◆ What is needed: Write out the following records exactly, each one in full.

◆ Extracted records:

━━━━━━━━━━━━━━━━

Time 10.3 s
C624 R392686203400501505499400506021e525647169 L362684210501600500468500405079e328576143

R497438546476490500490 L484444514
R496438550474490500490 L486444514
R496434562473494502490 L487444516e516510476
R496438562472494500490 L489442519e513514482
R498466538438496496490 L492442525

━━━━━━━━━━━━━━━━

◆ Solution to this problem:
Time 10.3 s
C624 R392686203400501505499400506021e525647169 L362684210501600500468500405079e328576143

R497438546476490500490 L484444514
R496438550474490500490 L486444514
R496434562473494502490 L487444516e516510476
R496438562472494500490 L489442519e513514482
R498466538438496496490 L492442525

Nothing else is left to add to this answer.